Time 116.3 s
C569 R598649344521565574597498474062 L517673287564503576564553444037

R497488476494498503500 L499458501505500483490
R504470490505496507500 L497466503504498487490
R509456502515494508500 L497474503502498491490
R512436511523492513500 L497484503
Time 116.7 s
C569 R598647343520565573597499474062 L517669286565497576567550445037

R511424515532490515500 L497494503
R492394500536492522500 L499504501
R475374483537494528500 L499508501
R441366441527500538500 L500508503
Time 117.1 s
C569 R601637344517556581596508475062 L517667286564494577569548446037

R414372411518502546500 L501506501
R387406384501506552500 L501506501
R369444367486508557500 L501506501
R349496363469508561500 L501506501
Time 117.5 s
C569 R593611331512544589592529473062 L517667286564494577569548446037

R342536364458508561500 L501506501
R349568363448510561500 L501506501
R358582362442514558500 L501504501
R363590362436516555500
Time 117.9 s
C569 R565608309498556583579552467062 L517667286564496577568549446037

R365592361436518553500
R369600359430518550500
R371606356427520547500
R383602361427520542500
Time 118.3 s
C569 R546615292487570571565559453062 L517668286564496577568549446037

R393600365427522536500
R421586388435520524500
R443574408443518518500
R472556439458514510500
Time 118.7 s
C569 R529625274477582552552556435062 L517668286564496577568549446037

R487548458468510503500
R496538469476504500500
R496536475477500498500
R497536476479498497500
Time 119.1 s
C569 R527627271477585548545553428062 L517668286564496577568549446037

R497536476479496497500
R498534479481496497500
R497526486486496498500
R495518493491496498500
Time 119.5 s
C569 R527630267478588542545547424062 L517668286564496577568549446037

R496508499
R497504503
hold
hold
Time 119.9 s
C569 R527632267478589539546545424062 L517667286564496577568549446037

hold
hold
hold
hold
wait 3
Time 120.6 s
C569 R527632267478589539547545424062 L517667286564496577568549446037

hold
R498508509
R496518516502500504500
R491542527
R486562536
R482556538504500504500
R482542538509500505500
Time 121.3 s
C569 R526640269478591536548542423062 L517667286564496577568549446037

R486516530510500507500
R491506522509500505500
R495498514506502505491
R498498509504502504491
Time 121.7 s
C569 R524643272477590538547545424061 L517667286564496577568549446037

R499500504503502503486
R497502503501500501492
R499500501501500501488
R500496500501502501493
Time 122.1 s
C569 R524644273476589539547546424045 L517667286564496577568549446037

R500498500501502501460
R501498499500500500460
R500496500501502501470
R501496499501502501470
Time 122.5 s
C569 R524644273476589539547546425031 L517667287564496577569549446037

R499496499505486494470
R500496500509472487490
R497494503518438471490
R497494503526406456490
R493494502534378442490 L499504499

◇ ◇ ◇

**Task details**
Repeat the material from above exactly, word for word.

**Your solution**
Time 116.3 s
C569 R598649344521565574597498474062 L517673287564503576564553444037

R497488476494498503500 L499458501505500483490
R504470490505496507500 L497466503504498487490
R509456502515494508500 L497474503502498491490
R512436511523492513500 L497484503
Time 116.7 s
C569 R598647343520565573597499474062 L517669286565497576567550445037

R511424515532490515500 L497494503
R492394500536492522500 L499504501
R475374483537494528500 L499508501
R441366441527500538500 L500508503
Time 117.1 s
C569 R601637344517556581596508475062 L517667286564494577569548446037

R414372411518502546500 L501506501
R387406384501506552500 L501506501
R369444367486508557500 L501506501
R349496363469508561500 L501506501
Time 117.5 s
C569 R593611331512544589592529473062 L517667286564494577569548446037

R342536364458508561500 L501506501
R349568363448510561500 L501506501
R358582362442514558500 L501504501
R363590362436516555500
Time 117.9 s
C569 R565608309498556583579552467062 L517667286564496577568549446037

R365592361436518553500
R369600359430518550500
R371606356427520547500
R383602361427520542500
Time 118.3 s
C569 R546615292487570571565559453062 L517668286564496577568549446037

R393600365427522536500
R421586388435520524500
R443574408443518518500
R472556439458514510500
Time 118.7 s
C569 R529625274477582552552556435062 L517668286564496577568549446037

R487548458468510503500
R496538469476504500500
R496536475477500498500
R497536476479498497500
Time 119.1 s
C569 R527627271477585548545553428062 L517668286564496577568549446037

R497536476479496497500
R498534479481496497500
R497526486486496498500
R495518493491496498500
Time 119.5 s
C569 R527630267478588542545547424062 L517668286564496577568549446037

R496508499
R497504503
hold
hold
Time 119.9 s
C569 R527632267478589539546545424062 L517667286564496577568549446037

hold
hold
hold
hold
wait 3
Time 120.6 s
C569 R527632267478589539547545424062 L517667286564496577568549446037

hold
R498508509
R496518516502500504500
R491542527
R486562536
R482556538504500504500
R482542538509500505500
Time 121.3 s
C569 R526640269478591536548542423062 L517667286564496577568549446037

R486516530510500507500
R491506522509500505500
R495498514506502505491
R498498509504502504491
Time 121.7 s
C569 R524643272477590538547545424061 L517667286564496577568549446037

R499500504503502503486
R497502503501500501492
R499500501501500501488
R500496500501502501493
Time 122.1 s
C569 R524644273476589539547546424045 L517667286564496577568549446037

R500498500501502501460
R501498499500500500460
R500496500501502501470
R501496499501502501470
Time 122.5 s
C569 R524644273476589539547546425031 L517667287564496577569549446037

R499496499505486494470
R500496500509472487490
R497494503518438471490
R497494503526406456490
R493494502534378442490 L499504499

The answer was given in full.